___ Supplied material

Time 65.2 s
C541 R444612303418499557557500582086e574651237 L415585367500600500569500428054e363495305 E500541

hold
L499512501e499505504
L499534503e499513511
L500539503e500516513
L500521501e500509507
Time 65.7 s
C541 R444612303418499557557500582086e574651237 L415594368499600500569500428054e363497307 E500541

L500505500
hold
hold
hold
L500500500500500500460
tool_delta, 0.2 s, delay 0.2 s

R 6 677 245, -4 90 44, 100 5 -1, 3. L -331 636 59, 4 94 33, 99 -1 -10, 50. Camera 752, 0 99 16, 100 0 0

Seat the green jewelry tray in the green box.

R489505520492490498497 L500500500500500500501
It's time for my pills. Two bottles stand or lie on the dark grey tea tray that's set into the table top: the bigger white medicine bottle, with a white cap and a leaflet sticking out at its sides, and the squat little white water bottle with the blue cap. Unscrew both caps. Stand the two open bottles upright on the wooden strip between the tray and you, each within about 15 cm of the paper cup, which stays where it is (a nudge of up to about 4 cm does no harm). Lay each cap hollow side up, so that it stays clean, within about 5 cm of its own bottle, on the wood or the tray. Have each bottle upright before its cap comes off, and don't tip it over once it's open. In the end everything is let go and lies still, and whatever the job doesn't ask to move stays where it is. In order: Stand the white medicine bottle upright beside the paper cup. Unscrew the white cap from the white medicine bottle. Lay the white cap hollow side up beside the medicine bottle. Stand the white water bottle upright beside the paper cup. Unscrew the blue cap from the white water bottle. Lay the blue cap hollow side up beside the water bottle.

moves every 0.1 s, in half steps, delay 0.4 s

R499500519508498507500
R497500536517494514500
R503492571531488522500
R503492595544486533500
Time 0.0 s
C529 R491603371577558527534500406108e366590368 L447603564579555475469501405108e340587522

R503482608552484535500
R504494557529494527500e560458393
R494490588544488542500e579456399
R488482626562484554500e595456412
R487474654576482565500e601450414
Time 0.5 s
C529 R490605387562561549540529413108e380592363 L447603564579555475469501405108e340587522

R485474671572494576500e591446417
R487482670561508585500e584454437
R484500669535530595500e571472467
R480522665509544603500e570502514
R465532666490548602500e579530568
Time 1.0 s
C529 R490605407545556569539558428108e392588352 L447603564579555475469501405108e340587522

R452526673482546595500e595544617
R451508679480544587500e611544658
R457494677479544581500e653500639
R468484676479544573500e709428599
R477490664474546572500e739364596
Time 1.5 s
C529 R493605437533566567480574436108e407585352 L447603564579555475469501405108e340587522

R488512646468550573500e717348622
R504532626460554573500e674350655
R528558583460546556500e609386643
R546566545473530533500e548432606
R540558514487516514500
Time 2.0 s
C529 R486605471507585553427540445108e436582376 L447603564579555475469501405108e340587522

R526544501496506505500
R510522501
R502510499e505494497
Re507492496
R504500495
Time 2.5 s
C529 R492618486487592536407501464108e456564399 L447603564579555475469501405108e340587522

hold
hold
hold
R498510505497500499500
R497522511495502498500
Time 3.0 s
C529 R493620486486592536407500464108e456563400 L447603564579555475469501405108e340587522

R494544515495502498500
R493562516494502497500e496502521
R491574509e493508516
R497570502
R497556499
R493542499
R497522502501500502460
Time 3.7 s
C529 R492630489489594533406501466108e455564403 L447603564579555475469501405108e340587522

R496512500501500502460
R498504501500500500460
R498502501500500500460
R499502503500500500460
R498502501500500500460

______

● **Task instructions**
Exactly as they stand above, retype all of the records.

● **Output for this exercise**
Time 65.2 s
C541 R444612303418499557557500582086e574651237 L415585367500600500569500428054e363495305 E500541

hold
L499512501e499505504
L499534503e499513511
L500539503e500516513
L500521501e500509507
Time 65.7 s
C541 R444612303418499557557500582086e574651237 L415594368499600500569500428054e363497307 E500541

L500505500
hold
hold
hold
L500500500500500500460
tool_delta, 0.2 s, delay 0.2 s

R 6 677 245, -4 90 44, 100 5 -1, 3. L -331 636 59, 4 94 33, 99 -1 -10, 50. Camera 752, 0 99 16, 100 0 0

Seat the green jewelry tray in the green box.

R489505520492490498497 L500500500500500500501
It's time for my pills. Two bottles stand or lie on the dark grey tea tray that's set into the table top: the bigger white medicine bottle, with a white cap and a leaflet sticking out at its sides, and the squat little white water bottle with the blue cap. Unscrew both caps. Stand the two open bottles upright on the wooden strip between the tray and you, each within about 15 cm of the paper cup, which stays where it is (a nudge of up to about 4 cm does no harm). Lay each cap hollow side up, so that it stays clean, within about 5 cm of its own bottle, on the wood or the tray. Have each bottle upright before its cap comes off, and don't tip it over once it's open. In the end everything is let go and lies still, and whatever the job doesn't ask to move stays where it is. In order: Stand the white medicine bottle upright beside the paper cup. Unscrew the white cap from the white medicine bottle. Lay the white cap hollow side up beside the medicine bottle. Stand the white water bottle upright beside the paper cup. Unscrew the blue cap from the white water bottle. Lay the blue cap hollow side up beside the water bottle.

moves every 0.1 s, in half steps, delay 0.4 s

R499500519508498507500
R497500536517494514500
R503492571531488522500
R503492595544486533500
Time 0.0 s
C529 R491603371577558527534500406108e366590368 L447603564579555475469501405108e340587522

R503482608552484535500
R504494557529494527500e560458393
R494490588544488542500e579456399
R488482626562484554500e595456412
R487474654576482565500e601450414
Time 0.5 s
C529 R490605387562561549540529413108e380592363 L447603564579555475469501405108e340587522

R485474671572494576500e591446417
R487482670561508585500e584454437
R484500669535530595500e571472467
R480522665509544603500e570502514
R465532666490548602500e579530568
Time 1.0 s
C529 R490605407545556569539558428108e392588352 L447603564579555475469501405108e340587522

R452526673482546595500e595544617
R451508679480544587500e611544658
R457494677479544581500e653500639
R468484676479544573500e709428599
R477490664474546572500e739364596
Time 1.5 s
C529 R493605437533566567480574436108e407585352 L447603564579555475469501405108e340587522

R488512646468550573500e717348622
R504532626460554573500e674350655
R528558583460546556500e609386643
R546566545473530533500e548432606
R540558514487516514500
Time 2.0 s
C529 R486605471507585553427540445108e436582376 L447603564579555475469501405108e340587522

R526544501496506505500
R510522501
R502510499e505494497
Re507492496
R504500495
Time 2.5 s
C529 R492618486487592536407501464108e456564399 L447603564579555475469501405108e340587522

hold
hold
hold
R498510505497500499500
R497522511495502498500
Time 3.0 s
C529 R493620486486592536407500464108e456563400 L447603564579555475469501405108e340587522

R494544515495502498500
R493562516494502497500e496502521
R491574509e493508516
R497570502
R497556499
R493542499
R497522502501500502460
Time 3.7 s
C529 R492630489489594533406501466108e455564403 L447603564579555475469501405108e340587522

R496512500501500502460
R498504501500500500460
R498502501500500500460
R499502503500500500460
R498502501500500500460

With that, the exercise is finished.